Anyone running cross-lingual matching on EPG/TV metadata in other non-Latin markets (ex. Arabic, Thai, Georgian and other languages)? Curious whether the alignment vs retrieval gap is as dramatic there.

Hope you find this useful — and if I missed something or got it wrong, point it out so I can improve.

[-]

mr_Owner@reddit

Amazing thanks! I can understand from this that the minillm-l12 is the lightest to work local instead of the allminillm which your post suggests it's broken? I wonder how that's possible as that one is used a lot?

FigAltruistic2086@reddit (OP)

all- in all-MiniLM means "all-purpose English", not "all languages". The "all-*" models were trained on all available training data. This is authors naming scheme. So all-MiniLM-L6-v2 (22M, English-only) — fine-tuned on English pairs. Excellent at English STS / RAG.

MiniLM-L12 on my chart is sentence-transformers/paraphrase-multilingual-MiniLM-L12-v2 (118M, multilingual) — a different model entirely: 250K-token XLM-R-derived tokenizer + parallel-corpus training. The lightest cross-lingual local option here.

Per-pair R@1 heatmap — OpenAI's Armenian columns (EN↔HY, RU↔HY) are the visible failure. LaBSE and multilingual-e5 stay green across all three pairs.

Could you put the llm parameters size also to see in one go the trade-off to make vs speed and size?

Done. Split into two panels because the cost axes aren't comparable across local vs paid:

Local (left):
- X = ms/text on M2 Max,
- Y = worst-pair R@1 (min over the three pairs),
marker area ∝ VRAM (fp32) ≈ params × 4 / 1024 GB. I picked it over raw param count.

Paid (right):
- X = USD per 1M input tokens (vendor list price),
- Y = worst-pair R@1 (min over the three pairs),

Worst-pair instead of mean R@1 because averaging hides the catastrophic failures — OpenAI's 0.21 R@1 on EN↔HY drowns in the 0.89 EN↔RU number; min-over-pairs surfaces it. Pareto frontier drawn on each panel.

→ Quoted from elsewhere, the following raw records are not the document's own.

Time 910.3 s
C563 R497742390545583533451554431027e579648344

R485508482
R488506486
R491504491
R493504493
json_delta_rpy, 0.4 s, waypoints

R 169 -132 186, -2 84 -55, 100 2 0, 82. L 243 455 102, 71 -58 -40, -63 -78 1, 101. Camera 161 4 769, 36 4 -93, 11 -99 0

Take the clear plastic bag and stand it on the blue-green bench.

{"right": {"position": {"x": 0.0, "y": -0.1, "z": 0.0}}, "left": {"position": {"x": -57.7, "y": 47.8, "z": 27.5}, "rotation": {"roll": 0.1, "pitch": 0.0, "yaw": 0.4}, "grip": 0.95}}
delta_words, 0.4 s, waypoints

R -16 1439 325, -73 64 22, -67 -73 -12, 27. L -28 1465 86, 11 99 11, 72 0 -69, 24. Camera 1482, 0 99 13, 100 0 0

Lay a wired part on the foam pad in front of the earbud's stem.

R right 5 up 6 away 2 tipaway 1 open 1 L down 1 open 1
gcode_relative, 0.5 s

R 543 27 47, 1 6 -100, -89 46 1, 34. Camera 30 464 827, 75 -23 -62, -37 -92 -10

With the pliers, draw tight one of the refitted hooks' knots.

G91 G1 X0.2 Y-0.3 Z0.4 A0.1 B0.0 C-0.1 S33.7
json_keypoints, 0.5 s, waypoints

Two bbox callouts on the local side mark zones to avoid:

Red — monolingual trap: e5-large / e5-large-v2 look healthy on alignment but R@1 collapses to ≈ 0.08 — the model just clusters non-Latin text into one region.
Amber: all-MiniLM-L6-v2, English-only 22M model, broken across every metric.